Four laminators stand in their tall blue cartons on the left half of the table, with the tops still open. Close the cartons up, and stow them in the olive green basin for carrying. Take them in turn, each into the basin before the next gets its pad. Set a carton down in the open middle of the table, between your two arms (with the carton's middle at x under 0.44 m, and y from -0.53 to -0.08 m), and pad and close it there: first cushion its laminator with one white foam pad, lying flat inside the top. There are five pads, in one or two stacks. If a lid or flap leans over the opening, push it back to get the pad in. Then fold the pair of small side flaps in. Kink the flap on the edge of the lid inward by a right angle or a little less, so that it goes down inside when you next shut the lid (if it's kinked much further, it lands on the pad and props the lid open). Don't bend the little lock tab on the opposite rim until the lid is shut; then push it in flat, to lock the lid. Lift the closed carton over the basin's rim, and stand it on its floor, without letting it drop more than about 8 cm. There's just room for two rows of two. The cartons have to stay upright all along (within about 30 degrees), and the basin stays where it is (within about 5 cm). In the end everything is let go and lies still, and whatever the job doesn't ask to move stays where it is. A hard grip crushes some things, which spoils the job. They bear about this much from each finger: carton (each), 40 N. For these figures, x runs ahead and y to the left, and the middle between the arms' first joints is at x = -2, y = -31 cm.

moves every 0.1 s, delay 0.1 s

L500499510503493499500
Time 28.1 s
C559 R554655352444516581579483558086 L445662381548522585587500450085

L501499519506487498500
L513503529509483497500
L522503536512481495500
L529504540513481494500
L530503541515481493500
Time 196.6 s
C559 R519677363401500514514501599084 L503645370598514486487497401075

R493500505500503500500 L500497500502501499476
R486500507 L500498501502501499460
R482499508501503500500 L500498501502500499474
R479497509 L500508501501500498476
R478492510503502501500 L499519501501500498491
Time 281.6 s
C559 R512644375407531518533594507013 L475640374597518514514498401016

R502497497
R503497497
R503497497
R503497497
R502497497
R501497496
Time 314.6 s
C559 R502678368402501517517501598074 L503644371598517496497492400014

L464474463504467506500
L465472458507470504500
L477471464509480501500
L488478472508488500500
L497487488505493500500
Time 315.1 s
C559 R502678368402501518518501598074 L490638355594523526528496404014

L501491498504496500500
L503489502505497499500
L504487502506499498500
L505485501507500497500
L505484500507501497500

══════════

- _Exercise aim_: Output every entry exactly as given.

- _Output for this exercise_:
Four laminators stand in their tall blue cartons on the left half of the table, with the tops still open. Close the cartons up, and stow them in the olive green basin for carrying. Take them in turn, each into the basin before the next gets its pad. Set a carton down in the open middle of the table, between your two arms (with the carton's middle at x under 0.44 m, and y from -0.53 to -0.08 m), and pad and close it there: first cushion its laminator with one white foam pad, lying flat inside the top. There are five pads, in one or two stacks. If a lid or flap leans over the opening, push it back to get the pad in. Then fold the pair of small side flaps in. Kink the flap on the edge of the lid inward by a right angle or a little less, so that it goes down inside when you next shut the lid (if it's kinked much further, it lands on the pad and props the lid open). Don't bend the little lock tab on the opposite rim until the lid is shut; then push it in flat, to lock the lid. Lift the closed carton over the basin's rim, and stand it on its floor, without letting it drop more than about 8 cm. There's just room for two rows of two. The cartons have to stay upright all along (within about 30 degrees), and the basin stays where it is (within about 5 cm). In the end everything is let go and lies still, and whatever the job doesn't ask to move stays where it is. A hard grip crushes some things, which spoils the job. They bear about this much from each finger: carton (each), 40 N. For these figures, x runs ahead and y to the left, and the middle between the arms' first joints is at x = -2, y = -31 cm.

moves every 0.1 s, delay 0.1 s

L500499510503493499500
Time 28.1 s
C559 R554655352444516581579483558086 L445662381548522585587500450085

L501499519506487498500
L513503529509483497500
L522503536512481495500
L529504540513481494500
L530503541515481493500
Time 196.6 s
C559 R519677363401500514514501599084 L503645370598514486487497401075

R493500505500503500500 L500497500502501499476
R486500507 L500498501502501499460
R482499508501503500500 L500498501502500499474
R479497509 L500508501501500498476
R478492510503502501500 L499519501501500498491
Time 281.6 s
C559 R512644375407531518533594507013 L475640374597518514514498401016

R502497497
R503497497
R503497497
R503497497
R502497497
R501497496
Time 314.6 s
C559 R502678368402501517517501598074 L503644371598517496497492400014

L464474463504467506500
L465472458507470504500
L477471464509480501500
L488478472508488500500
L497487488505493500500
Time 315.1 s
C559 R502678368402501518518501598074 L490638355594523526528496404014

L501491498504496500500
L503489502505497499500
L504487502506499498500
L505485501507500497500
L505484500507501497500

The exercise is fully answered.